Apabila pada waktu berkabung Bendera Kebangsaan dikibarkan setengah tiang, maka cara pemberian hormat oleh kapal-kapal seperti dimaksud dalam pasal 31, ditakukan:
a) dalam hal yang dimaksud dalam pasal 33 sub a, dengan menaikkan bendera itu hingga kepuncak tiang, kemudian menurunkannya hingga ujung-bawah bendera itu sampai pada pagar-kapal, lalu menaikkannya lagi kepuncak tiang dan kemudian menurunkannya kembali ke setengah tiang;
b) dalam hal yang dimaksud dalam pasal 33 sub b, dengan menaikkan bendera itu hingga ke ujung topang, kemudian menurunkannya hingga ujung-bawah bendera itu sampai pada pagarkapal yang diatas sekali, lalu menaikkannya lagi ke ujung topang, dan kemudian menurunkannya kembali ke setengah jarak antara ujung topang dan pagar-kapal yang diatas sekali;
c) dalam hal yang dimaksud dalam pasal 33 sub c, dengan menaikkan bendera itu hingga ke ujung topang, kemudian menurunkannya hingga ke ujung bawah aris-belakang, lalumenaikkannya lagi ke ujung topang, dan kemudian menurunkannya kembali ke setengah jarak antara ujung topang dan ujungbawah aris-belakang.

Pasal 35

Penggunaan Bendera Kebangsaan dilingkungan Angkatan Perang diatur lebih lanjut dengan Keputusan PRESIDEN atas usul Menteri Pertahanan dan jika perlu berhubung dengan sifat khusus dari Angkatan Perang, dengan menyimpang dari ketentuan-ketentuan yang bukan pokok yang termuat dalam PERATURAN PEMERINTAH ini.

Pasal 36

Penggunaan Bendera Kebangsaan disesuatu negara asing oleh instansi Pemerintah dan warganegara INDONESIA, dilakukan menurut Peraturan atau kebiasaan tentang penggunaan bendera kebangsaan asing yang berlaku dinegara itu.

Pasal 37

(1) Barang siapa melanggar ketentuan-ketentuan tersebut dalam pasal 9, pasal 10 ayat 3, pasal 11 ayat 1, pasal 12 ayat 3, pasal 21 ayat 3 dan ayat 4, pasal 23 ayat 1 dan ayat 2, pasal 24, pasal 26 ayat 1, pasal 27 dan pasal 28 ayat 2, dihukum dengan hukuman kurungan selama-lamanya tiga bulan atau dengan denda sebanyak-banyaknya limaratus rupiah.
(2) Perbuatan-perbuatan tersebut pada ayat 1 dipandang sebagai pelanggaran.
Pasal Penutup PERATURAN PEMERINTAH ini dapat disebut "Peraturan Bendera Kebangsaan" dan mulai berlaku pada hari diundangkan.

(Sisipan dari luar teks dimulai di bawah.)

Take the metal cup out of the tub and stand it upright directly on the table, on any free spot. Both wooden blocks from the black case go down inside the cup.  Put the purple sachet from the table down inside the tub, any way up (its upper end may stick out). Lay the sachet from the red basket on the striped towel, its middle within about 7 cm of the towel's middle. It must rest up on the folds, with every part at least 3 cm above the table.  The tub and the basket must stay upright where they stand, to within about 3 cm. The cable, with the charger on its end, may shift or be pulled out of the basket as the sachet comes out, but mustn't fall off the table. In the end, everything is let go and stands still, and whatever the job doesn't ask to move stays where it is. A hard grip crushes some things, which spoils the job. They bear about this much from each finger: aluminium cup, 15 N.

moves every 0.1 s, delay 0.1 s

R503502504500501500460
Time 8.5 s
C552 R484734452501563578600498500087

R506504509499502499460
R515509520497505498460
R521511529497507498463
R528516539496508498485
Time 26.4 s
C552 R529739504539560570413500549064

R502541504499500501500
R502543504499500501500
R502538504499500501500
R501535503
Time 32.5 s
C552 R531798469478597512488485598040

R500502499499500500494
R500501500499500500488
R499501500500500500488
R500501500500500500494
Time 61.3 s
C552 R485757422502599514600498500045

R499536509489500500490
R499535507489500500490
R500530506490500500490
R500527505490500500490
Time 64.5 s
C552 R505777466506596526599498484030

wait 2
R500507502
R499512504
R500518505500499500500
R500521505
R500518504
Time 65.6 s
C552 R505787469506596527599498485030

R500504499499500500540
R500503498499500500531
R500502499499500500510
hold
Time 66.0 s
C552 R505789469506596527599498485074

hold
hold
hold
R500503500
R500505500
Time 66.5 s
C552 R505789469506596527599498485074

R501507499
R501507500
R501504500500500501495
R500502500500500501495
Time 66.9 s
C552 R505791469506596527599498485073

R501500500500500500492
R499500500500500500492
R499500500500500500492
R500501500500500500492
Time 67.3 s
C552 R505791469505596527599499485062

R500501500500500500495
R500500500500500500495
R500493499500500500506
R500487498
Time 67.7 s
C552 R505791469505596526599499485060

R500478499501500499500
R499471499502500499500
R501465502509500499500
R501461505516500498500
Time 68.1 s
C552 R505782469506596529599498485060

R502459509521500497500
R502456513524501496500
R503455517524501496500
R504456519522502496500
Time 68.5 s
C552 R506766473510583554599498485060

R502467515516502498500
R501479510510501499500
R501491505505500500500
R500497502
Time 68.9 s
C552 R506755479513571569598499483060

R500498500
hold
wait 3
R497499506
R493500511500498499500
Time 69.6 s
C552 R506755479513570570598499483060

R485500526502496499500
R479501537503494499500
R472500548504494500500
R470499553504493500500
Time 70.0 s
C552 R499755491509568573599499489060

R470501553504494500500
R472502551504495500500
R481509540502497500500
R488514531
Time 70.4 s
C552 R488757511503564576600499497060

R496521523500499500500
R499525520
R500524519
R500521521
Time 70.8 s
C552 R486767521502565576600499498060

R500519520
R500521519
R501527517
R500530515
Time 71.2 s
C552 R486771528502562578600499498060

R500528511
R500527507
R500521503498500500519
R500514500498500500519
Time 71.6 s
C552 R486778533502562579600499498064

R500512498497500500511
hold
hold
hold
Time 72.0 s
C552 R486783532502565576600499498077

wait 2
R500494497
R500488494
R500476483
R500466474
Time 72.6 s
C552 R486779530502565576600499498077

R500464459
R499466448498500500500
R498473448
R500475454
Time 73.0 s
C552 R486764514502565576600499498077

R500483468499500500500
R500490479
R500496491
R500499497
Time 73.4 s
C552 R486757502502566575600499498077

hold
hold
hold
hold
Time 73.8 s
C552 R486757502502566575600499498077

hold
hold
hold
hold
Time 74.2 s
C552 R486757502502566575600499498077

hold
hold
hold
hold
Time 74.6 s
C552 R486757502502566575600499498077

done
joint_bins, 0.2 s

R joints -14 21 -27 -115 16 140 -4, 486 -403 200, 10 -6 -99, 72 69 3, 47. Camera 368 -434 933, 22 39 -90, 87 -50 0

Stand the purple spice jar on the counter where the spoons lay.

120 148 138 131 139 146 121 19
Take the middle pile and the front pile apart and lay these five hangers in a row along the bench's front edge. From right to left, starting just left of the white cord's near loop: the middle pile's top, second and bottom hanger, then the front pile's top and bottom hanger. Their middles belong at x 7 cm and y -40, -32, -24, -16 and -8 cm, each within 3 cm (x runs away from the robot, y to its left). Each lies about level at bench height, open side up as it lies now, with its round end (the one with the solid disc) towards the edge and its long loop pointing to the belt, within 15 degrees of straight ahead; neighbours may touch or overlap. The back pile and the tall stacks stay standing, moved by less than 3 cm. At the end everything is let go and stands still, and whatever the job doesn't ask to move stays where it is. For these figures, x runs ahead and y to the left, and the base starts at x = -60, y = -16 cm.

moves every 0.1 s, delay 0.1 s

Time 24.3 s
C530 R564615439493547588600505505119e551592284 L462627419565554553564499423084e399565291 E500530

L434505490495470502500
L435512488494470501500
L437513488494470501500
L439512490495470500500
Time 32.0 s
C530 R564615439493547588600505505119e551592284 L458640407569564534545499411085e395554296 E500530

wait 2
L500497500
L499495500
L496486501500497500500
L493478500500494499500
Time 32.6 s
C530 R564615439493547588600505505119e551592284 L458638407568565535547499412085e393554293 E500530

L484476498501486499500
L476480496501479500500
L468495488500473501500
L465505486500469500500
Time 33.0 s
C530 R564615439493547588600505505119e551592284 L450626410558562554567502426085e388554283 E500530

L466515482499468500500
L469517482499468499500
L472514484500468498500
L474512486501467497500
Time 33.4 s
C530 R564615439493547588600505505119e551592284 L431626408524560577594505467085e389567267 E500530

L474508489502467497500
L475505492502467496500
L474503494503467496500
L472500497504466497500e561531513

Agar supaya setiap orang dapat mengetahuinya, memerintahkan pengundangan PERATURAN PEMERINTAH ini dengan penempatan dalam Lembaran Negara Republik INDONESIA.
Ditetapkan di Jakarta pada tanggal 26 Juni 1958 PRESIDEN REPUBLIK INDONESIA, SUKARNO.
PERDANA MENTERI DJUANDA.
Diundangkan pada tanggal 10 Juli 1958, MENTERI-KEHAKIMAN, G.A. MAENGKOM.